In STOP cohorts, DT-RNA, S-RNA and X-RNA at NAs cessation showed higher predictive powers for clinical relapse (time-dependent areas under the curve [AUCs] for years 1, 2, 3, and 4 ranged between 0.724 and 0.772 in cohort-1, and between 0.741 and 0.824 in cohort-2) than the PolyA-RNA (AUCs between 0.604 and 0.611 in cohort-1; and between 0.530 and 0.584 in cohort-2). The predictive power for 2-year HBeAg loss of the four targeted RNAs in the ETV cohort at 6 months were similar (AUCs, 0.848, 0.838, 0.825, and 0.801), and superior to that of the HBV DNA level at 6 months (AUC, 0.721).

CONCLUSION

The outcome prediction performance of serum HBV RNAs is methodology-dependent.

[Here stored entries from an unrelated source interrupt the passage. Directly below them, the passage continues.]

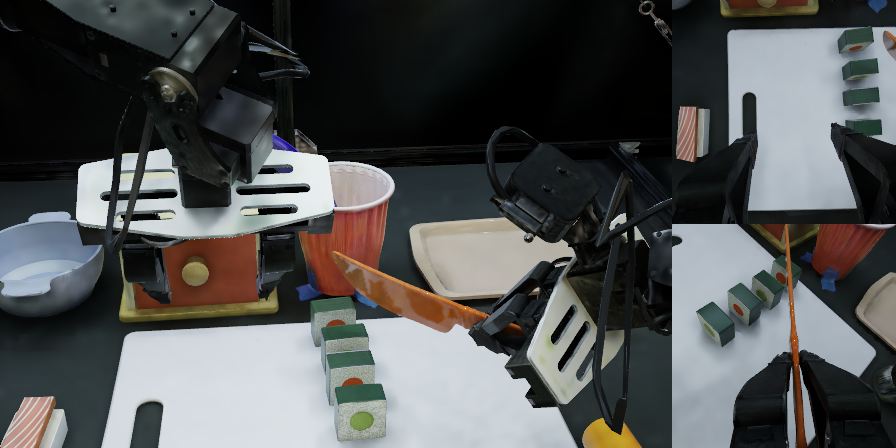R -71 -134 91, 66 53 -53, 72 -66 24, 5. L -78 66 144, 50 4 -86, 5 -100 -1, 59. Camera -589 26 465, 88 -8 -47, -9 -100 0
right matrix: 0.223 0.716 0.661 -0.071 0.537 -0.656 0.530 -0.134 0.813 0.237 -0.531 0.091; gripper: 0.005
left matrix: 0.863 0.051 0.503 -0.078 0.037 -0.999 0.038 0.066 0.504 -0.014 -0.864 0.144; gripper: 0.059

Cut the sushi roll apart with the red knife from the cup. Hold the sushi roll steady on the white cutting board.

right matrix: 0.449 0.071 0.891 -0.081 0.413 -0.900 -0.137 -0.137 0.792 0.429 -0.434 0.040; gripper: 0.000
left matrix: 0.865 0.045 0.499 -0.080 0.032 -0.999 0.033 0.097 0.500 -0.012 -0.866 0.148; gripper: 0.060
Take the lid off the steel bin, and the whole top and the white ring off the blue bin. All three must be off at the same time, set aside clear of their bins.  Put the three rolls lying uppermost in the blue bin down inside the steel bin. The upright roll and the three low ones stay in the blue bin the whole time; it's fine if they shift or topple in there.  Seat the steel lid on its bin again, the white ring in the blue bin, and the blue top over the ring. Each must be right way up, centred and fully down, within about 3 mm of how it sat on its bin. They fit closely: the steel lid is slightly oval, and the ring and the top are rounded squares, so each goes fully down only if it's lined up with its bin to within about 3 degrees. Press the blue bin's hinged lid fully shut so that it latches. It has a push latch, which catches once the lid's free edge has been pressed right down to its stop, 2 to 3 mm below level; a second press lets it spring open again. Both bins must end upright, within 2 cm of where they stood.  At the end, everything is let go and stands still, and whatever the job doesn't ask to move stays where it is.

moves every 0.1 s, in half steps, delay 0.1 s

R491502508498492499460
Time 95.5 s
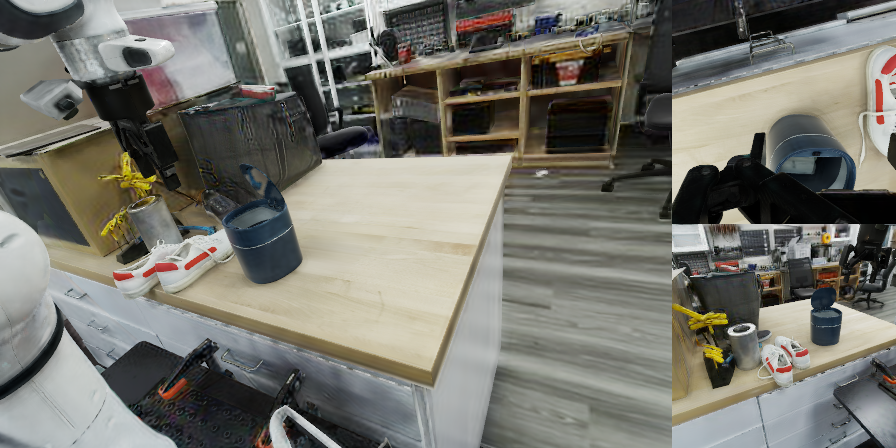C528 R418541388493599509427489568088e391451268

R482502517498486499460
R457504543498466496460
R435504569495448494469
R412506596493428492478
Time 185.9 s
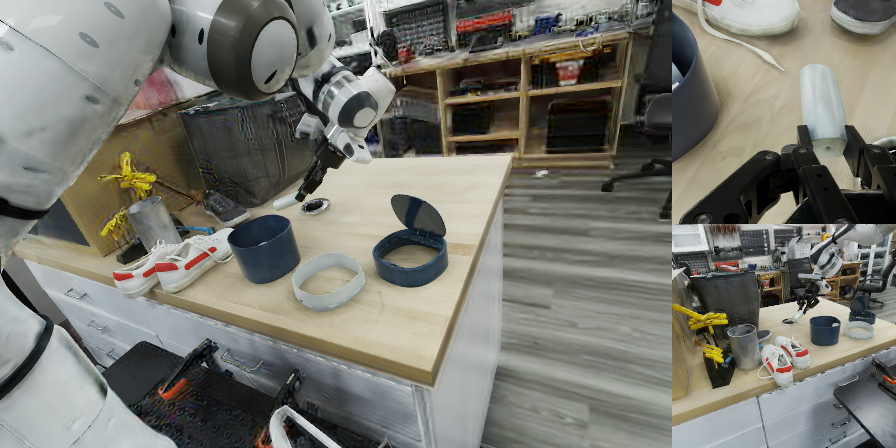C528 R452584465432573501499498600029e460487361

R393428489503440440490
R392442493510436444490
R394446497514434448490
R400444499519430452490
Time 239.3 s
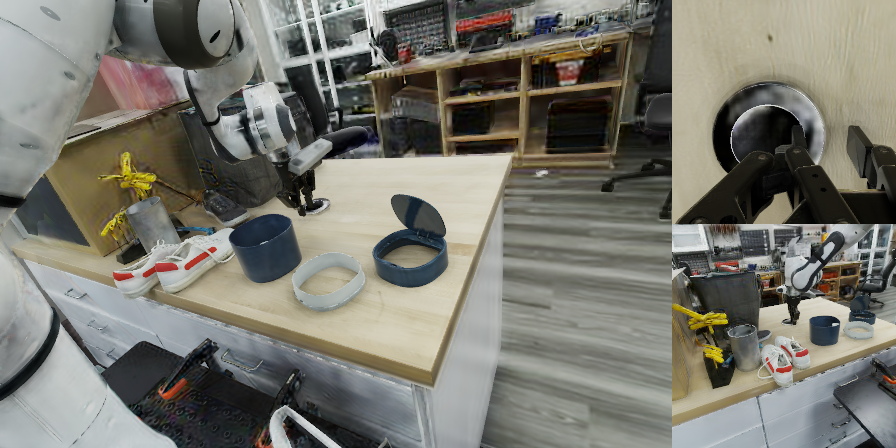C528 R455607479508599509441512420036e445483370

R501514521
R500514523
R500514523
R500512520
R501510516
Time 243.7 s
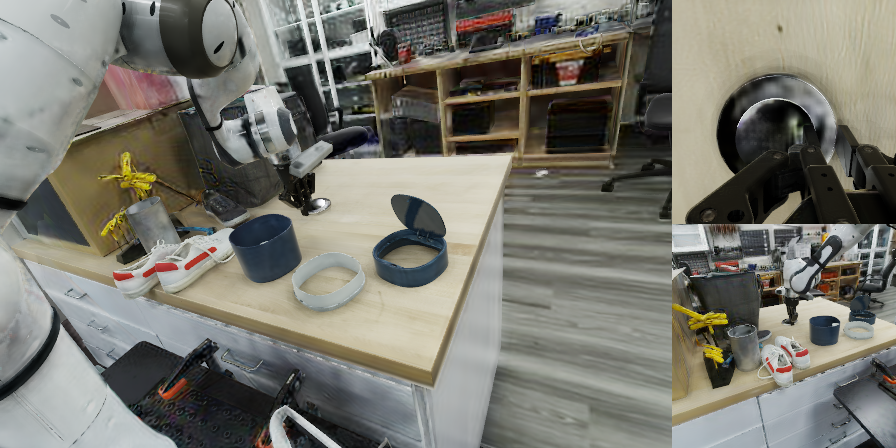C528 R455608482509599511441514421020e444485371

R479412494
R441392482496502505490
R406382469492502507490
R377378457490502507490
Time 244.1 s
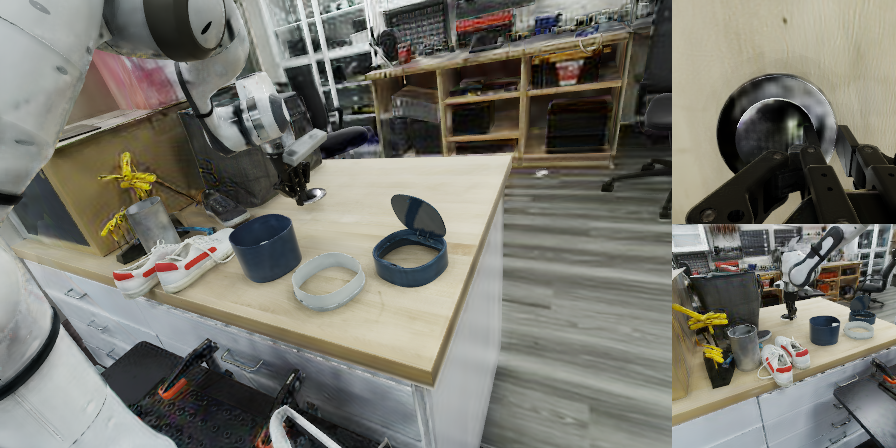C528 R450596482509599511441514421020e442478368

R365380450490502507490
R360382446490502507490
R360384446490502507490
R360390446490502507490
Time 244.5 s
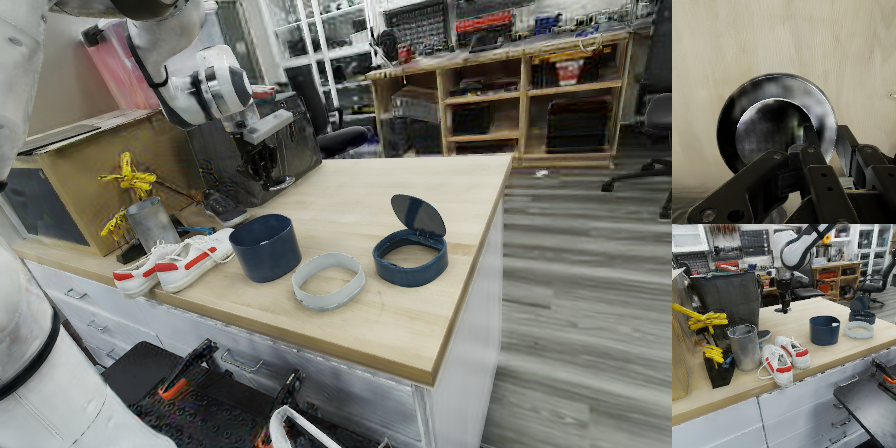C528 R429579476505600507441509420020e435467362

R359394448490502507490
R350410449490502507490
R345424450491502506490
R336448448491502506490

PolyA-RNA detection was not recommended to predict off-treatment relapses.

摘要

背景

不同的血清 HBV RNA 检测方法是否能一致预测慢性乙型肝炎患者的治疗结局仍存在争议。

方法

我们纳入了 188 例停止核苷(酸)类似物(NAs)治疗的患者(STOP 队列-1、-2)和 78 例接受恩替卡韦(ETV)治疗的患者,并使用双靶(靶向 HBV 前基因组 RNA 的 5'和 3'末端[DT-RNA])和三种单靶(靶向 S 区[S-RNA]、X 区[X-RNA]和 HBV RNA 的 poly-A 尾[PolyA-RNA])检测方法来预测治疗结局。

结果

在 STOP 队列中,NA 停药时的 DT-RNA、S-RNA 和 X-RNA 对临床复发的预测能力较高(第 1、2、3 和 4 年的时间依赖性曲线下面积[AUCS]在队列-1 中为 0.724 至 0.772,在队列-2 中为 0.741 至 0.824),高于 PolyA-RNA(AUCS 在队列-1 中为 0.604 至 0.611,在队列-2 中为 0.530 至 0.584)。在 ETV 队列中,6 个月时四种靶向 RNA 预测 2 年 HBeAg 丢失的能力相似(AUCS 分别为 0.848、0.838、0.825 和 0.801),优于 6 个月时的 HBV DNA 水平(AUCS 为 0.721)。

结论

血清 HBV RNA 的结局预测性能取决于方法学。不建议使用 PolyA-RNA 检测来预测停药后复发。